Latest revision as of 15:48, 4 November 2014

"Consumption" of matter from a gas or from an opening of the interface between them (or from the surface of a solid body). In other words, adsorption is the "consumption" by an adsorbate from a volume of gas on the surface of the adsorbent. Adsorption is a particular case of sorption.

The molecules of the adsorbate falling on the surface of the adsorbent are retained by the surface force for a period of time, which depends on the natures of the adsorbent and adsorbate, on the temperature $T$ and on the pressure $p$, after which they leave the surface (are desorbed). Under conditions of thermodynamic and molecular equilibrium, the rates of adsorption and desorption are equal.

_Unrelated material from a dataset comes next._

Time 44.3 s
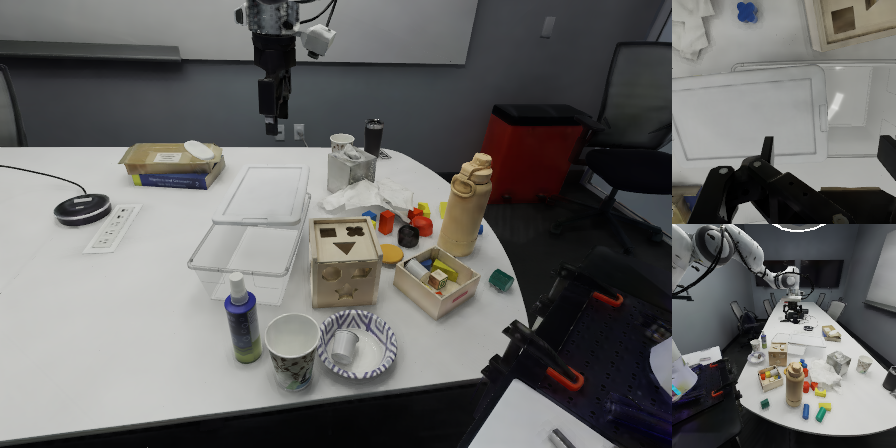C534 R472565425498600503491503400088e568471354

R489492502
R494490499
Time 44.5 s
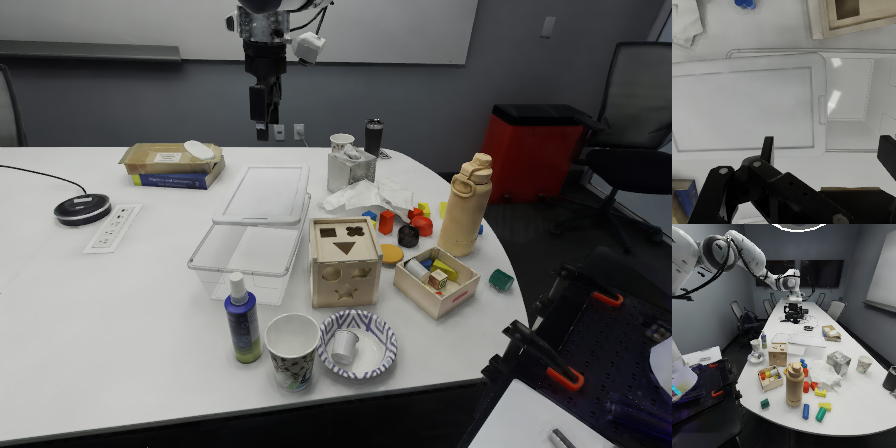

The relation between the relative pressure $\phi=p/p_s$ of the adsorbent and the relative concentration $\theta=c/c_s$, where the index $s$ stands for the limit value at a constant temperature, is known as the adsorption isotherm.

Langmuir's equation of mono-molecular adsorption has the form

$$\phi=\frac{\theta}{k(1-\theta)},$$

where $k$ is the equilibrium constant which roughly describes the interaction between the adsorbent and the adsorbate.

Brunauer's equation [1] is commonly used in the case of a homogeneous surface of the adsorbent and poly-molecular adsorption.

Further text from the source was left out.